A carbon farmer has bought a cattle station in the Northern Territory for almost $30 million.
A focus of the Corporate Carbon Group will be the savanna burning widely practiced by Indigenous groups across the Top End to prevent large scale fires.
The group has bought the 187,200 hectare Ban Ban Springs Station, about 150km from Darwin at Hayes Creek.
The savanna country takes in more than 17 million hectares of grasslands and woodlands across the north.
Without fire management, the savanna burns late in the dry season, resulting in large, hot and intense fires, made more so with infestations of Gamba grass.
These fires produce more greenhouse gas emissions and burn a greater proportion of dead organic matter than fires the fires deliberately lit across a patchwork of country early in the dry season.
Savanna carbon farming methods have sparked a multi-million dollar industry generating carbon credits and have been copied across the world.

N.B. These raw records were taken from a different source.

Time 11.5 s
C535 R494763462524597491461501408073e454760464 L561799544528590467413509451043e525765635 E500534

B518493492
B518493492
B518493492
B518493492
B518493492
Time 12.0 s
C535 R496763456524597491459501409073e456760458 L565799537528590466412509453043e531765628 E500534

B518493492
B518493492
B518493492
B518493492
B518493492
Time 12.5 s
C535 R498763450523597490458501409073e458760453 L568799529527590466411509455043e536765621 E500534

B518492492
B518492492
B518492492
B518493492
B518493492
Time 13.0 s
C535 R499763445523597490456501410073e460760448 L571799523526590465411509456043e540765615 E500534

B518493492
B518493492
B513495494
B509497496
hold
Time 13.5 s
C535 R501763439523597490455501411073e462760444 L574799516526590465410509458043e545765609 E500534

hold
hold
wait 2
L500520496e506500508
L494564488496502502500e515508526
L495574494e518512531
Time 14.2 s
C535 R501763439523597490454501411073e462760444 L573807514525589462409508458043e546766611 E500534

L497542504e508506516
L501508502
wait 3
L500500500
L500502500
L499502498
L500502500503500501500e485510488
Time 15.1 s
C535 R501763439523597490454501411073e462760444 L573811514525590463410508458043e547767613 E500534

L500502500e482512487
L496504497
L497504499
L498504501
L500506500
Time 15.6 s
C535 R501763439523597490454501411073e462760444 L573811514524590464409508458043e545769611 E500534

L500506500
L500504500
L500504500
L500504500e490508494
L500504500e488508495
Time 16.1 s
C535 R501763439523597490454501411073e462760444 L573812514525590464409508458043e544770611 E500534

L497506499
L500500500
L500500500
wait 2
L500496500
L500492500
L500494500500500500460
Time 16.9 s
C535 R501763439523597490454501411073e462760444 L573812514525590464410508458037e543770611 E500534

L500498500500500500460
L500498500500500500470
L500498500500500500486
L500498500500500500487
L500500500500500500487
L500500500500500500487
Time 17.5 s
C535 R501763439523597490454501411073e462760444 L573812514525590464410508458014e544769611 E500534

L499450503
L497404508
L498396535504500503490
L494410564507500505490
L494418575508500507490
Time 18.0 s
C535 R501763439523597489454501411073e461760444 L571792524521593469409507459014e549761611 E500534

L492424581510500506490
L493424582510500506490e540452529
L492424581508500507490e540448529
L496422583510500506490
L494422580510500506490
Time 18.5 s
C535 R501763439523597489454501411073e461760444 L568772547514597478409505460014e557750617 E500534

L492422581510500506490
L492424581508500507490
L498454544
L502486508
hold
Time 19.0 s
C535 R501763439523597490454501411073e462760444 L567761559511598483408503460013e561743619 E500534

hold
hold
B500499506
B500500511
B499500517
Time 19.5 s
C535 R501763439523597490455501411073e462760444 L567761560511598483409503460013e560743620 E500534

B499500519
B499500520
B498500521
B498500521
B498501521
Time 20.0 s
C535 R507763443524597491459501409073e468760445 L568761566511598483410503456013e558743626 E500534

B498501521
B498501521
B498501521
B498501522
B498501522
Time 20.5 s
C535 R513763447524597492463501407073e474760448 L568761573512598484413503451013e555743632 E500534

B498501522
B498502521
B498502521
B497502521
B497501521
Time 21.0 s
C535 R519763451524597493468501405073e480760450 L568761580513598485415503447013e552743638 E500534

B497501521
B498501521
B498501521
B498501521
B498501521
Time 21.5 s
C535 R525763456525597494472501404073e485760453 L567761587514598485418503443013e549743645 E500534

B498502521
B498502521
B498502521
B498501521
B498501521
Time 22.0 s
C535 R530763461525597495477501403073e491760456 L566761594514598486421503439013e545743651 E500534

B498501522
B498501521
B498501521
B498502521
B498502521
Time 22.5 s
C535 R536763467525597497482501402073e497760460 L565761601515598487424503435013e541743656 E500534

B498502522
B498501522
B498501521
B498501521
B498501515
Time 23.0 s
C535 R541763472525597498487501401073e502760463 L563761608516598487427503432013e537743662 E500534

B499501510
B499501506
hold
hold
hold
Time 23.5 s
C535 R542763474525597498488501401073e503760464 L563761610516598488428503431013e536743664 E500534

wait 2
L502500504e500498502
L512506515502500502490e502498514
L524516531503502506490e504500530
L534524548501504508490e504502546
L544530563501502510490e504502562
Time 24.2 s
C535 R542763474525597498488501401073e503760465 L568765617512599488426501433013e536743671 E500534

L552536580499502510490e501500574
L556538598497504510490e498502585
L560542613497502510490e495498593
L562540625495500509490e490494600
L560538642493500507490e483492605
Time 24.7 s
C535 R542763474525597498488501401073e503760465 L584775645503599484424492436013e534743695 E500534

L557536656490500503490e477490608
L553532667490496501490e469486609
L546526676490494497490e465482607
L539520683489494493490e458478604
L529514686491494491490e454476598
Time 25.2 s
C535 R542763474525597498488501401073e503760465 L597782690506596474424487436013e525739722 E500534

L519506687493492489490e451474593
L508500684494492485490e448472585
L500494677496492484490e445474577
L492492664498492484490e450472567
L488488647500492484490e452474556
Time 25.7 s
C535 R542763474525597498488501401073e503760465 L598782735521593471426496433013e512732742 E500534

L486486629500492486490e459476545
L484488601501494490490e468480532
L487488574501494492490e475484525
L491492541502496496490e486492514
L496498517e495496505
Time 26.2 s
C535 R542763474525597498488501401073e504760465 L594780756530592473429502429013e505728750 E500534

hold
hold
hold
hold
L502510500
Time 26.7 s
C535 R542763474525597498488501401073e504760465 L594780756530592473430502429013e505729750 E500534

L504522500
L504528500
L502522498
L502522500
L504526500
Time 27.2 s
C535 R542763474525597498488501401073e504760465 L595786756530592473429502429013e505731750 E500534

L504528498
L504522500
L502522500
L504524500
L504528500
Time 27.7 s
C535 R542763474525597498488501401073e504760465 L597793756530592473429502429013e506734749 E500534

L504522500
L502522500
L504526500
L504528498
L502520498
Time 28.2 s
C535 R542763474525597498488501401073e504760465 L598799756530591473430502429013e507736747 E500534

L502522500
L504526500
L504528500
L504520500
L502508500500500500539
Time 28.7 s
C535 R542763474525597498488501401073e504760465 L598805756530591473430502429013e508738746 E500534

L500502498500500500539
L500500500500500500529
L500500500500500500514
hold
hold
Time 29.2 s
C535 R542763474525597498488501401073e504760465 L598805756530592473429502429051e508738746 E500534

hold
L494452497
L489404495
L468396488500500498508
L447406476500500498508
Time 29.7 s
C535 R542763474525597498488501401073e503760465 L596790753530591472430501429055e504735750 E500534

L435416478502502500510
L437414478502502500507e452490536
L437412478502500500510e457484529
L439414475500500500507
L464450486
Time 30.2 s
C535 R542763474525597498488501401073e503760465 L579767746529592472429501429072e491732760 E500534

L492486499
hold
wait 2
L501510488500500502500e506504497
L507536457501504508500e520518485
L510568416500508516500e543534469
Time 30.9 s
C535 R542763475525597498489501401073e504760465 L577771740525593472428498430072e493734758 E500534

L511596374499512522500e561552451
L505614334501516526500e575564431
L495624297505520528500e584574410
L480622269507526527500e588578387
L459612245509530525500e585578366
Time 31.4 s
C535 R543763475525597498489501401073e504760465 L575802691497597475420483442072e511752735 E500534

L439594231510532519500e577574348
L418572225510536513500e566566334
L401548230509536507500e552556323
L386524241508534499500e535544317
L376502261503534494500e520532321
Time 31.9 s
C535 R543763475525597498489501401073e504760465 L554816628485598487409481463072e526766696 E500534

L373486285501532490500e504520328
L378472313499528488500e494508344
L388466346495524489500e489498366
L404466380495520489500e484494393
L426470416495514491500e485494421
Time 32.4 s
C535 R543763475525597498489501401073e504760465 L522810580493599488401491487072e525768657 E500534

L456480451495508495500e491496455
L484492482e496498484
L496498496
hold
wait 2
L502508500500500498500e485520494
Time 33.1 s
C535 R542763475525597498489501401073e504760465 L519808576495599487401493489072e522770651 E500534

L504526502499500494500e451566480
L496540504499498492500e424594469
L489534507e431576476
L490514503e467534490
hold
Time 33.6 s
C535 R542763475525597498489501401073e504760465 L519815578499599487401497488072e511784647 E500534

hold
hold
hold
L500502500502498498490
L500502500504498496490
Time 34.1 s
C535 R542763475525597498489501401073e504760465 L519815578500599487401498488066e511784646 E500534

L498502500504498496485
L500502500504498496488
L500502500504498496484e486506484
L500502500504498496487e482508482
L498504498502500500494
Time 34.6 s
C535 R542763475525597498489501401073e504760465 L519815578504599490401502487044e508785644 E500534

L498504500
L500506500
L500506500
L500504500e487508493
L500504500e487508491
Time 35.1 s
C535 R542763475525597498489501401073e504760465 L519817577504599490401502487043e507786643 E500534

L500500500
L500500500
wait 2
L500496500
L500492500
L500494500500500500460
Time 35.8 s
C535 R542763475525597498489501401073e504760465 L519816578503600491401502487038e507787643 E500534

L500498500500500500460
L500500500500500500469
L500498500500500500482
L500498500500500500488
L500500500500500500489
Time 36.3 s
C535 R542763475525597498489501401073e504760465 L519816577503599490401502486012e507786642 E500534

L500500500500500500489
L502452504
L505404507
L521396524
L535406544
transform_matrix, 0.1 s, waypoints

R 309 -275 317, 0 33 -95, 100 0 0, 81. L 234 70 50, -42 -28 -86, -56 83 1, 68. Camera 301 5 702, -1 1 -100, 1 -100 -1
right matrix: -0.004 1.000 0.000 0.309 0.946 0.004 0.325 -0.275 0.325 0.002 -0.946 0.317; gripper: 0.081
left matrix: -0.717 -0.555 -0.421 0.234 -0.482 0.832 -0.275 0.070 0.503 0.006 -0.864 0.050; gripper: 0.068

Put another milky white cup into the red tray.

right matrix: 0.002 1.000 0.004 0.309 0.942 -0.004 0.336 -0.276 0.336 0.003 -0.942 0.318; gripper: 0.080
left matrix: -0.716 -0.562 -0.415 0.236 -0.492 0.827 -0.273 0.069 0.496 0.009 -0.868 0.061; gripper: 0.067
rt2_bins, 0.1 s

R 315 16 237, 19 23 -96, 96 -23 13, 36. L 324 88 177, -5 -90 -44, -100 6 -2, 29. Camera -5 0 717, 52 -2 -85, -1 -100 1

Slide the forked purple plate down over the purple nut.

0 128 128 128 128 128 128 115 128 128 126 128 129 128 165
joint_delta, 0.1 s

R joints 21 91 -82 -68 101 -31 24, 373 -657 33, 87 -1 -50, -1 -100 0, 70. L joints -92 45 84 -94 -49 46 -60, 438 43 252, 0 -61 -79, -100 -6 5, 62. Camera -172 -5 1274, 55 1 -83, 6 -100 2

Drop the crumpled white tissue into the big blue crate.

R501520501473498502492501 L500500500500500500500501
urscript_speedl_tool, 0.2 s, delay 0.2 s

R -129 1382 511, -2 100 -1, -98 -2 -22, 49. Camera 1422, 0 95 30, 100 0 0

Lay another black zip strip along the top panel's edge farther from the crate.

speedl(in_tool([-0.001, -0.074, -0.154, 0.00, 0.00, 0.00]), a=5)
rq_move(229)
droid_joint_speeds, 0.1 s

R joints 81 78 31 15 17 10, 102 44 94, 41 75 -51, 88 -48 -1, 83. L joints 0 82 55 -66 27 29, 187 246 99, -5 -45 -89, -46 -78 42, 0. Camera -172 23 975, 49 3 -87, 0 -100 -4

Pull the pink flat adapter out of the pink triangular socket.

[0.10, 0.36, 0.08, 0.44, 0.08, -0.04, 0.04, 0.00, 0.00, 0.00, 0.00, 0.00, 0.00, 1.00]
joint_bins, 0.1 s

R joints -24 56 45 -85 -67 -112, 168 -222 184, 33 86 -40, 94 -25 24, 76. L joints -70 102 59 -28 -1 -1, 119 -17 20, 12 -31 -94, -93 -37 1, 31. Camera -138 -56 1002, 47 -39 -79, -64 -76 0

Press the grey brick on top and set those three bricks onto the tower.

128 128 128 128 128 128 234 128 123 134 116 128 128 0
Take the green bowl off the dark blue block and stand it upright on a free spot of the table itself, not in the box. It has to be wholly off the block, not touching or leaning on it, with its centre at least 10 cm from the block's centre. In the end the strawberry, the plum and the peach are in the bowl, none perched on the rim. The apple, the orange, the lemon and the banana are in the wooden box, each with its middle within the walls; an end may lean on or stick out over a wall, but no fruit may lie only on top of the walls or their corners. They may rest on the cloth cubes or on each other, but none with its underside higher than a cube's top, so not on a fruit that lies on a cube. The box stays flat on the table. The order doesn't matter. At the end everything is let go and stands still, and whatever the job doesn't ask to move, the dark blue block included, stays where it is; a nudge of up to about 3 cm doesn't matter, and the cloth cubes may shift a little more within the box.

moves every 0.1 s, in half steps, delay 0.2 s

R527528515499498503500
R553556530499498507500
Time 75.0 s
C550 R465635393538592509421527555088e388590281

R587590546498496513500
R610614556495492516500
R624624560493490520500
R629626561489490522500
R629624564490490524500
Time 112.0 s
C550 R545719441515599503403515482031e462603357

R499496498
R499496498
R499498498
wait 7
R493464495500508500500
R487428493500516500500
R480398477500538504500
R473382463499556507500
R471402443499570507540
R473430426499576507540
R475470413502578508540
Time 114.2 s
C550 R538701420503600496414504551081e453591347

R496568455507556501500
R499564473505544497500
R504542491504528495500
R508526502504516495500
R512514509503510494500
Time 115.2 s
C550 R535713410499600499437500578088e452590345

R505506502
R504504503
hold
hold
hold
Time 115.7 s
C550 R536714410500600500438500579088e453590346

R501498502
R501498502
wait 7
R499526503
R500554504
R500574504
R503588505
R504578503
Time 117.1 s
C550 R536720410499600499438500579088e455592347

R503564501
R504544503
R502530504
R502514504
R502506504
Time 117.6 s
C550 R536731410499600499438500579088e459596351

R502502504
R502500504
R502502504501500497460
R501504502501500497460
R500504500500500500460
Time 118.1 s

Research shows the area of hot, late dry season fires across northern Australia has halved over the past 15 years.
The frequency of fires has been reduced over an area the size of Germany, or one and a half times the size of Victoria.
Sydney-headquartered Corporate Carbon Group paid $28.9 million for Ban Ban Springs with the company saying it would "work to complement Ban Ban Springs' cattle production with a savanna fire management carbon project".
"We're currently assessing all activities on the property, including the annual campdraft event, and will consider how we can continue or enhance these to benefit the local community."
Corporate Carbon Group already owns Watson River Station and several other properties in Queensland.
Ban Ban Springs Station is one of the oldest cattle stations in the NT and was formerly owned by Gunther Gschwenter, the founder of the Britz campervan business.
It was once linked as well to the Sultan of Brunei.